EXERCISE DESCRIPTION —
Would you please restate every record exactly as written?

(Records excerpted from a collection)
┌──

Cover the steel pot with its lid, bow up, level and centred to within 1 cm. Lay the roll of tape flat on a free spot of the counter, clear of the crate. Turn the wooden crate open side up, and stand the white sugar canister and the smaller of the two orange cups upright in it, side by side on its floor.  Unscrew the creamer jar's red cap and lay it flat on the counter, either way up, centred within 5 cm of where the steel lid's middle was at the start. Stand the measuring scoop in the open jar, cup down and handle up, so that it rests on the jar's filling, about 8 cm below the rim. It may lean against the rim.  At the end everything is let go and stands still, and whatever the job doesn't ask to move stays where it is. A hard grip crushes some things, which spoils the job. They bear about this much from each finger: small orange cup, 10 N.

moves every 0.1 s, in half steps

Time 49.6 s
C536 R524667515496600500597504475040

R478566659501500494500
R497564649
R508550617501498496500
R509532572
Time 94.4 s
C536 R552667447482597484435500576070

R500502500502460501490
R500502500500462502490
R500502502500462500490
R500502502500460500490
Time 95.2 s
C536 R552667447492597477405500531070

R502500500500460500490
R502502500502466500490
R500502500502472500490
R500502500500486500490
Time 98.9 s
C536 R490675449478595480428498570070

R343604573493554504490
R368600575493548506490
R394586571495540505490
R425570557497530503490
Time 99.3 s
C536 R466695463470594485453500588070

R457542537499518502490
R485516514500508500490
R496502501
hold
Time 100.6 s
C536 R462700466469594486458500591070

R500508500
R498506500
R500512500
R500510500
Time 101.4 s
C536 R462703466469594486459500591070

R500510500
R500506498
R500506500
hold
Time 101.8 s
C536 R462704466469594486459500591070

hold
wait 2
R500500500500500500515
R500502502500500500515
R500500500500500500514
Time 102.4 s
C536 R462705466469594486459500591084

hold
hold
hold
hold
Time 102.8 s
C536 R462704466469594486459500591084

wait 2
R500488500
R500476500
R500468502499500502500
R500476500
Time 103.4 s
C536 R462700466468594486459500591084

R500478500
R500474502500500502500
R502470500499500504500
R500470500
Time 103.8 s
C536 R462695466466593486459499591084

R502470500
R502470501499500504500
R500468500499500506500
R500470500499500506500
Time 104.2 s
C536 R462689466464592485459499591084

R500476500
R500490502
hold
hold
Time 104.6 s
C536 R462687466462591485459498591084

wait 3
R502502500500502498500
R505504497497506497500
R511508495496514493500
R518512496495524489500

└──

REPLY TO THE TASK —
Cover the steel pot with its lid, bow up, level and centred to within 1 cm. Lay the roll of tape flat on a free spot of the counter, clear of the crate. Turn the wooden crate open side up, and stand the white sugar canister and the smaller of the two orange cups upright in it, side by side on its floor.  Unscrew the creamer jar's red cap and lay it flat on the counter, either way up, centred within 5 cm of where the steel lid's middle was at the start. Stand the measuring scoop in the open jar, cup down and handle up, so that it rests on the jar's filling, about 8 cm below the rim. It may lean against the rim.  At the end everything is let go and stands still, and whatever the job doesn't ask to move stays where it is. A hard grip crushes some things, which spoils the job. They bear about this much from each finger: small orange cup, 10 N.

moves every 0.1 s, in half steps

Time 49.6 s
C536 R524667515496600500597504475040

R478566659501500494500
R497564649
R508550617501498496500
R509532572
Time 94.4 s
C536 R552667447482597484435500576070

R500502500502460501490
R500502500500462502490
R500502502500462500490
R500502502500460500490
Time 95.2 s
C536 R552667447492597477405500531070

R502500500500460500490
R502502500502466500490
R500502500502472500490
R500502500500486500490
Time 98.9 s
C536 R490675449478595480428498570070

R343604573493554504490
R368600575493548506490
R394586571495540505490
R425570557497530503490
Time 99.3 s
C536 R466695463470594485453500588070

R457542537499518502490
R485516514500508500490
R496502501
hold
Time 100.6 s
C536 R462700466469594486458500591070

R500508500
R498506500
R500512500
R500510500
Time 101.4 s
C536 R462703466469594486459500591070

R500510500
R500506498
R500506500
hold
Time 101.8 s
C536 R462704466469594486459500591070

hold
wait 2
R500500500500500500515
R500502502500500500515
R500500500500500500514
Time 102.4 s
C536 R462705466469594486459500591084

hold
hold
hold
hold
Time 102.8 s
C536 R462704466469594486459500591084

wait 2
R500488500
R500476500
R500468502499500502500
R500476500
Time 103.4 s
C536 R462700466468594486459500591084

R500478500
R500474502500500502500
R502470500499500504500
R500470500
Time 103.8 s
C536 R462695466466593486459499591084

R502470500
R502470501499500504500
R500468500499500506500
R500470500499500506500
Time 104.2 s
C536 R462689466464592485459499591084

R500476500
R500490502
hold
hold
Time 104.6 s
C536 R462687466462591485459498591084

wait 3
R502502500500502498500
R505504497497506497500
R511508495496514493500
R518512496495524489500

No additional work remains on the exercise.